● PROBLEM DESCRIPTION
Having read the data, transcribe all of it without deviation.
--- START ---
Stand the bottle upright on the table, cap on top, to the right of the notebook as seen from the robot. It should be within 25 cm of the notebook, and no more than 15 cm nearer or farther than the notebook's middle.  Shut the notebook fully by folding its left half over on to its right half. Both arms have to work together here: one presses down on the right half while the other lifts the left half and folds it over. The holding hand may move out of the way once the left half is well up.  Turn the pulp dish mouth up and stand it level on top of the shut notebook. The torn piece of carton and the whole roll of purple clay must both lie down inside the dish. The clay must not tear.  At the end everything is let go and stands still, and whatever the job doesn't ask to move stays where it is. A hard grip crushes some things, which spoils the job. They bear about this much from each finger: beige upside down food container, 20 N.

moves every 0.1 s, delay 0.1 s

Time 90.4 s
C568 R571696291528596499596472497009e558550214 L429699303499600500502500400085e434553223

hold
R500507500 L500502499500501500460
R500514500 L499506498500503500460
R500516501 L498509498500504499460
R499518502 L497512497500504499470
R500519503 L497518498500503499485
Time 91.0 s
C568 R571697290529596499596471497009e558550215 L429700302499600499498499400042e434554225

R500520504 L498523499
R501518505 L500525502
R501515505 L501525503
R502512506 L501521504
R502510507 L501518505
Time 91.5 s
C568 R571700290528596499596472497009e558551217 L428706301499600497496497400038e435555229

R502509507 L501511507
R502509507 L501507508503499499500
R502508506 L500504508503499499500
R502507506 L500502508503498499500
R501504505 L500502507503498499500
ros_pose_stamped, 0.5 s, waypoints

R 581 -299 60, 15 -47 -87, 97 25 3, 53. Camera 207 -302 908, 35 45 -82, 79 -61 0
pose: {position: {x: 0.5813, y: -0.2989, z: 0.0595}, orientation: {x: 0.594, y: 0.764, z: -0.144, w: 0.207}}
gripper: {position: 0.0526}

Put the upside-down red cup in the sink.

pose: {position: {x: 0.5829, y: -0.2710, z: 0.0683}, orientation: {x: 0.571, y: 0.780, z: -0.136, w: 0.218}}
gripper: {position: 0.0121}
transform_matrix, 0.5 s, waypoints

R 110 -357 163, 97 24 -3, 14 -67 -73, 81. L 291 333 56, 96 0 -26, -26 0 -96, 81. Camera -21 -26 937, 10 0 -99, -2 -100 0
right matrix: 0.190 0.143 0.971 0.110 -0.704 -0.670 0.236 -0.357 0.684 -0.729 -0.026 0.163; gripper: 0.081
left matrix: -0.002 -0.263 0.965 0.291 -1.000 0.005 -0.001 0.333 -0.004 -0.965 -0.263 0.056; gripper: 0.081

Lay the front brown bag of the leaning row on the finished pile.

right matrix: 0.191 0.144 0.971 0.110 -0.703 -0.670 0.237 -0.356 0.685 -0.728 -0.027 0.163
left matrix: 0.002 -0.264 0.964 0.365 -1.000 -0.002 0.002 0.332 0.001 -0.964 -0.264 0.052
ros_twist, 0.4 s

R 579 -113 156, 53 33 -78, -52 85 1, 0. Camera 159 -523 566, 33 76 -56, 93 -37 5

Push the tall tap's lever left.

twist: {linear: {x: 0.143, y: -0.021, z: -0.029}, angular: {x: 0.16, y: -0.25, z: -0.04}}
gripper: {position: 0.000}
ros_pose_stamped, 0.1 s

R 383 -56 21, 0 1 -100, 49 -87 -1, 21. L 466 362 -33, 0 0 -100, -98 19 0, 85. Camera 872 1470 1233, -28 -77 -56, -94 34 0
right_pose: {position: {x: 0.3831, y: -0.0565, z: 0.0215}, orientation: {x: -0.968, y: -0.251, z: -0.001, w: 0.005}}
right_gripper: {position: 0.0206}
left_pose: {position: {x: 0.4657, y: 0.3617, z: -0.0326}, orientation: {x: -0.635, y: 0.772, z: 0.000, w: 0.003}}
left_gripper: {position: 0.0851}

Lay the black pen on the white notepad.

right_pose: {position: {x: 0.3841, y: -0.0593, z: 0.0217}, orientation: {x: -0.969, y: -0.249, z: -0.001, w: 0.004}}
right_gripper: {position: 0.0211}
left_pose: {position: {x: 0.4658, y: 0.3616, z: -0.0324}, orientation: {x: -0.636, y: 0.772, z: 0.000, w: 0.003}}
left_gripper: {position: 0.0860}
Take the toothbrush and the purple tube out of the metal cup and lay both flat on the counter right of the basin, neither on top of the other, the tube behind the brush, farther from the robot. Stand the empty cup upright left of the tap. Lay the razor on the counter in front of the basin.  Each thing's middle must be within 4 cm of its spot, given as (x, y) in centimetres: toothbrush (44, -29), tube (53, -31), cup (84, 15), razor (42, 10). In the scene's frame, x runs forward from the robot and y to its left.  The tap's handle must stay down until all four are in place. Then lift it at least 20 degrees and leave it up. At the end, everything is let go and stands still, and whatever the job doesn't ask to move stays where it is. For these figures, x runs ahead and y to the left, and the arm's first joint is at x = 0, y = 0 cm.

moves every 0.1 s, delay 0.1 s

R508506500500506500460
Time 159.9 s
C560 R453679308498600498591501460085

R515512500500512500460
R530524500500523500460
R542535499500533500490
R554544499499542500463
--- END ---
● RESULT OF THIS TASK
Stand the bottle upright on the table, cap on top, to the right of the notebook as seen from the robot. It should be within 25 cm of the notebook, and no more than 15 cm nearer or farther than the notebook's middle.  Shut the notebook fully by folding its left half over on to its right half. Both arms have to work together here: one presses down on the right half while the other lifts the left half and folds it over. The holding hand may move out of the way once the left half is well up.  Turn the pulp dish mouth up and stand it level on top of the shut notebook. The torn piece of carton and the whole roll of purple clay must both lie down inside the dish. The clay must not tear.  At the end everything is let go and stands still, and whatever the job doesn't ask to move stays where it is. A hard grip crushes some things, which spoils the job. They bear about this much from each finger: beige upside down food container, 20 N.

moves every 0.1 s, delay 0.1 s

Time 90.4 s
C568 R571696291528596499596472497009e558550214 L429699303499600500502500400085e434553223

hold
R500507500 L500502499500501500460
R500514500 L499506498500503500460
R500516501 L498509498500504499460
R499518502 L497512497500504499470
R500519503 L497518498500503499485
Time 91.0 s
C568 R571697290529596499596471497009e558550215 L429700302499600499498499400042e434554225

R500520504 L498523499
R501518505 L500525502
R501515505 L501525503
R502512506 L501521504
R502510507 L501518505
Time 91.5 s
C568 R571700290528596499596472497009e558551217 L428706301499600497496497400038e435555229

R502509507 L501511507
R502509507 L501507508503499499500
R502508506 L500504508503499499500
R502507506 L500502508503498499500
R501504505 L500502507503498499500
ros_pose_stamped, 0.5 s, waypoints

R 581 -299 60, 15 -47 -87, 97 25 3, 53. Camera 207 -302 908, 35 45 -82, 79 -61 0
pose: {position: {x: 0.5813, y: -0.2989, z: 0.0595}, orientation: {x: 0.594, y: 0.764, z: -0.144, w: 0.207}}
gripper: {position: 0.0526}

Put the upside-down red cup in the sink.

pose: {position: {x: 0.5829, y: -0.2710, z: 0.0683}, orientation: {x: 0.571, y: 0.780, z: -0.136, w: 0.218}}
gripper: {position: 0.0121}
transform_matrix, 0.5 s, waypoints

R 110 -357 163, 97 24 -3, 14 -67 -73, 81. L 291 333 56, 96 0 -26, -26 0 -96, 81. Camera -21 -26 937, 10 0 -99, -2 -100 0
right matrix: 0.190 0.143 0.971 0.110 -0.704 -0.670 0.236 -0.357 0.684 -0.729 -0.026 0.163; gripper: 0.081
left matrix: -0.002 -0.263 0.965 0.291 -1.000 0.005 -0.001 0.333 -0.004 -0.965 -0.263 0.056; gripper: 0.081

Lay the front brown bag of the leaning row on the finished pile.

right matrix: 0.191 0.144 0.971 0.110 -0.703 -0.670 0.237 -0.356 0.685 -0.728 -0.027 0.163
left matrix: 0.002 -0.264 0.964 0.365 -1.000 -0.002 0.002 0.332 0.001 -0.964 -0.264 0.052
ros_twist, 0.4 s

R 579 -113 156, 53 33 -78, -52 85 1, 0. Camera 159 -523 566, 33 76 -56, 93 -37 5

Push the tall tap's lever left.

twist: {linear: {x: 0.143, y: -0.021, z: -0.029}, angular: {x: 0.16, y: -0.25, z: -0.04}}
gripper: {position: 0.000}
ros_pose_stamped, 0.1 s

R 383 -56 21, 0 1 -100, 49 -87 -1, 21. L 466 362 -33, 0 0 -100, -98 19 0, 85. Camera 872 1470 1233, -28 -77 -56, -94 34 0
right_pose: {position: {x: 0.3831, y: -0.0565, z: 0.0215}, orientation: {x: -0.968, y: -0.251, z: -0.001, w: 0.005}}
right_gripper: {position: 0.0206}
left_pose: {position: {x: 0.4657, y: 0.3617, z: -0.0326}, orientation: {x: -0.635, y: 0.772, z: 0.000, w: 0.003}}
left_gripper: {position: 0.0851}

Lay the black pen on the white notepad.

right_pose: {position: {x: 0.3841, y: -0.0593, z: 0.0217}, orientation: {x: -0.969, y: -0.249, z: -0.001, w: 0.004}}
right_gripper: {position: 0.0211}
left_pose: {position: {x: 0.4658, y: 0.3616, z: -0.0324}, orientation: {x: -0.636, y: 0.772, z: 0.000, w: 0.003}}
left_gripper: {position: 0.0860}
Take the toothbrush and the purple tube out of the metal cup and lay both flat on the counter right of the basin, neither on top of the other, the tube behind the brush, farther from the robot. Stand the empty cup upright left of the tap. Lay the razor on the counter in front of the basin.  Each thing's middle must be within 4 cm of its spot, given as (x, y) in centimetres: toothbrush (44, -29), tube (53, -31), cup (84, 15), razor (42, 10). In the scene's frame, x runs forward from the robot and y to its left.  The tap's handle must stay down until all four are in place. Then lift it at least 20 degrees and leave it up. At the end, everything is let go and stands still, and whatever the job doesn't ask to move stays where it is. For these figures, x runs ahead and y to the left, and the arm's first joint is at x = 0, y = 0 cm.

moves every 0.1 s, delay 0.1 s

R508506500500506500460
Time 159.9 s
C560 R453679308498600498591501460085

R515512500500512500460
R530524500500523500460
R542535499500533500490
R554544499499542500463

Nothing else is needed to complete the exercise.